El regreso de Fernando Martínez

Antonio Lao | 6 de mayo de 2013 a las 11:30

ElL día que Fernando Martínez, flamante secretario general de la agrupación local del PSOE de Almería, decidió optar al cargo ya sabía que contaba con una mayoría razonable. La experiencia es un grado y el Georgio Napolitano almeriense, como muy bien lo ha bautizado mi compañero Iván Gómez, no ha dado nunca en política una puntada sin hilo. Se mueve como pocos, nada como nadie y otea el horizonte con la pericia que dan sus muchos años de militancia, su notable preparación y, porqué no decirlo, los “golpes” en forma de fracaso, que también los ha tenido, a lo largo de su vida política.
El historiador almeriense, profesor universitario y ex-alcalde de la ciudad, se ha visto arropado por aquellos que han hecho política en Almería en los últimos treinta años. Por aquellos que han gobernando en los buenos tiempos y que han visto pasar las legislaturas desde las trincheras a base de pan y cebolla. Por aquellos que cuentan sus batallas por victorias y derrotas a la par, que mantienen más cicatrices de las que quisieran y heridas sin cerrar, a la espera de que el cirujano las cosa y el tiempo las disipe. Desde el lunes pasado Fernando Martínez tiene la tarea de recuperar muchas cosas, demasiadas diría yo, en un partido que ha ido dando tumbos mucho tiempo y en el que las personas se han impuesto a los programas y a las ideas. Bajo este prisma no es de extrañar el hartazgo de la sociedad, del pueblo, e incluso de los propios votantes. El profesor llega sin ataduras y sin complejos y, lo que es más importante, sin pretensiones. No quiere ser alcalde y sí pretende trabajar para que uno de los suyos ocupe el sillón municipal. Otra cosa es que le dejen hacer, que se sienta arropado, incluso por aquellos que se las prometían felices y que el lunes, tras el recuento, se toparon de bruces con la realidad más brutal y más dolorosa: la derrota. En el PSOE la experiencia sigue siendo un grado, la coherencia se impone y los experimentos los dejan para hacerlos con gaseosa. Aún así no lo va a tener fácil.

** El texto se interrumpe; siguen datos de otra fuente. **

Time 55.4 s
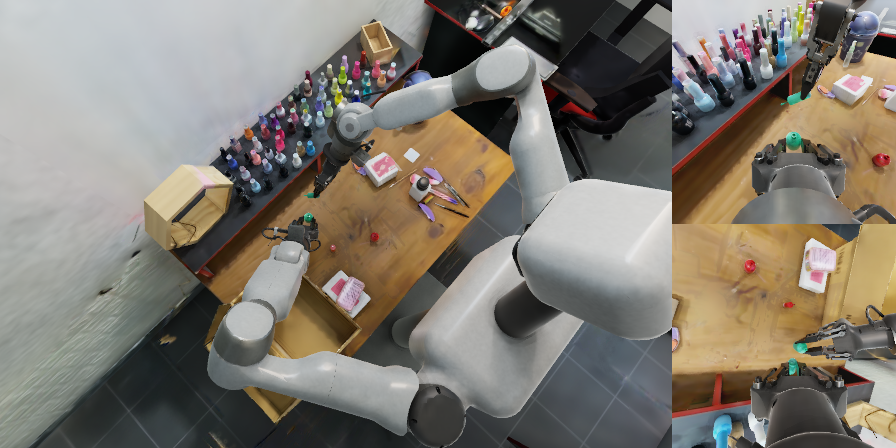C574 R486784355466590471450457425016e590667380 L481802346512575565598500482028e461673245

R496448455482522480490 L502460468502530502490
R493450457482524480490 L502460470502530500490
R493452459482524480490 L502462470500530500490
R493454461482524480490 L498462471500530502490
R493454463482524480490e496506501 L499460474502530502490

Parece poco razonable que lo acusen de vieja guardia cuando un voto es un voto, sin importar la edad; tampoco tiene sentido decir que son los que siempre han gobernando, cuando en los últimos 15 años el poder sólo lo han visto de soslayo y, por último, no creo que la tarea que tiene por delante el ex-alcalde sea un camino de rosas. Al contrario, la vereda está serpenteada de espinas y algunas como clavos. La izquierda vive anclada en unas horas tan bajas, que creer que la alcaldía está a tiro de piedra es ser un iluso. Los ciudadanos están cansados de políticas de recortes, pero las encuestas se encargan un día si y otro también de recordar que en este mar revuelto, los socialistas no pescan.

  • maria

    Fernando, Me alegré un montón que salieras elegido, de los valientes se escribe la historia, en éstas horas bajas,me ha gustado tu decisión. te deseo suerte.saludos.